I think a bulb is a better way to go, after all in nature tegus would be getting their heat source from above. If you really want to add some heat for overnight or somthing a pig blanket is the only one i would recomend for inside the tank use. They are coated in a think rubber that makes them extremly hard to puncture and they are water resistant. Still this shouldn't be needed as tegus are cold tolerant.
Good point. The only reason I have a heating pad on right now is because my gu's fighting a flagylate infection; other than that I just focus on heat from above.

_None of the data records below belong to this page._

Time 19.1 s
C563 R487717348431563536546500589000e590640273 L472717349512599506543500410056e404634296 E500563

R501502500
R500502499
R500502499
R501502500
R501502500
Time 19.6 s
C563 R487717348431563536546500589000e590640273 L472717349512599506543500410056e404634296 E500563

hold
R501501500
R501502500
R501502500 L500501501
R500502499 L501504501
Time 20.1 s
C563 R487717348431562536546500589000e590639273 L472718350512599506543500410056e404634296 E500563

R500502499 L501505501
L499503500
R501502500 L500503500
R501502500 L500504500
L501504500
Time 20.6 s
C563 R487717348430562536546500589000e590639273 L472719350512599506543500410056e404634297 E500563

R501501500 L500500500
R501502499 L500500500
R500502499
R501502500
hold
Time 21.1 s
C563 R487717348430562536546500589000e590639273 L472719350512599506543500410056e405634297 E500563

actually the cage i got was thin enough to put a heating pad underneath it, i wanted the pad because for some reason my tegu lays in the burrow it makes all day and all night, i pull him out just to see if hell eat but he just makes another burrow and sleeps.
im getting some pinkies tomorrow and if i can find a cheap food processor im making a "Slop" for him of different things.
he hasnt eaten more than 10 crickets and a few bites of catfood in the past week.
You'd have to ask Varnyard, but it can be hard to keep a tegu from hibernating. You'd have to make sure temp doesnt drop keeping the day and night time temps simliar to that of summer temps. Even then some tegus still will hibernate. Its hard to tell what signals its time to hibernate but they seem to know regardless of the light and heat cycles we put them on. Like i said i dont know how to pervent them from hibernating, i wanted my tegu to breed one day in the furture and rememeber reading that if they dont hibernate their first year then they tend to be harder to breed. Dont know if this is still true but i figured it couldn't hurt.